If it had been any other day than today, I would have found so many things to do on a random day off. But today, I found it hard even to go to the bookstore which played my favourite music on Wednesdays.
So I found myself wandering aimlessly in the city, taking the longest walk in my life heading nowhere. I passed places I had been before, but many more that I hadn’t. I met a few friends along the way. They greeted me, but I said nothing back to them. Words, especially my own, felt foreign today.
I would have gone on forever. There were too many thoughts in my mind I didn’t want to sit down with, but I felt a sharp pain shoot up from my calves as I readied myself for another stretch.
My physical body was giving in. As painful as it was, it reminded me, at least, of what it meant to still be living. I needed to give it rest.
“One shot of Whiskey,” I pointed at the menu to the bartender. He nodded, and went away.
It was a quiet bar. But maybe bars are usually this quiet on Wednesday nights. I wouldn’t know – I’m usually home by now.
The bartender comes back with my drink. The moment it touches the table, I grab it and dunk the entire glass into my mouth.
I close my eyes. There’s still something I’ve been avoiding all day that I need to do now.
I take my phone out. The number of unread messages had grown from a few hundred to over a thousand now.
I take a deep breath. Be brave, Yury.
For the first time since Cherry’s hen’s night, I open Seven’s chat group.
In less than twenty-four hours, the messages had already gone through the five stages of grief.
Maybe it’s a mistake. It isn’t Cherry.
Yeah, it couldn’t be. Cherry has no enemies.
Denial.
Jet should have taken better care of her.
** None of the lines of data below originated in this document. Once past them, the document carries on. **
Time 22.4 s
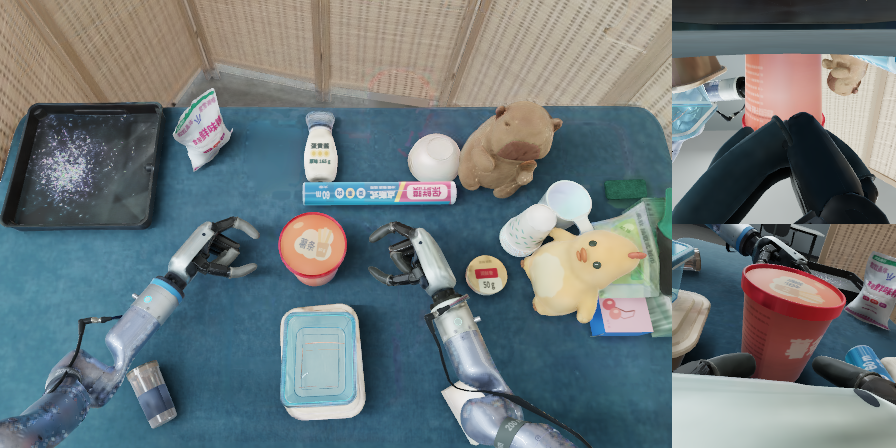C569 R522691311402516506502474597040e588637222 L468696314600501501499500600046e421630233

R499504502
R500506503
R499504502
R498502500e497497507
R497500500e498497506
Cherry was way, way too friendly with strangers. She should have been more careful…
Anger.
We should have gone for that one last hotpot before her wedding… if only we knew.
I was busy, but I should have made time.
Bargaining.
Seven will never be the same without Cherry in it.
I think we should cancel our weekly hotpot. It just won’t be the same now…
Depression.
Dying at twenty-six has its perks. You’ll always be young and beautiful and never get old, and wrinkly.
I remember she liked baby’s breaths. Do you think we should tell Jet to have it on her funeral?
Acceptance.
Something I hadn’t arrived at yet. My stream of conversations with Cherry seemed to continue on without stop. I was still firmly in stage one: denial.
I typed and retyped my message to the group.
She liked baby’s breath but carnations were her real favourites. No.
She also liked carnations, maybe we could have both? Scratch that.
Before I could type a new message, an incoming call came in.
Unknown number. I don’t have a habit of picking up calls from unknown numbers, so I let it ring.
It stops. Then, rings again, then stops.
A few seconds later, a message comes in.
“Yury, it’s officer Razlan. I need you to call me back.”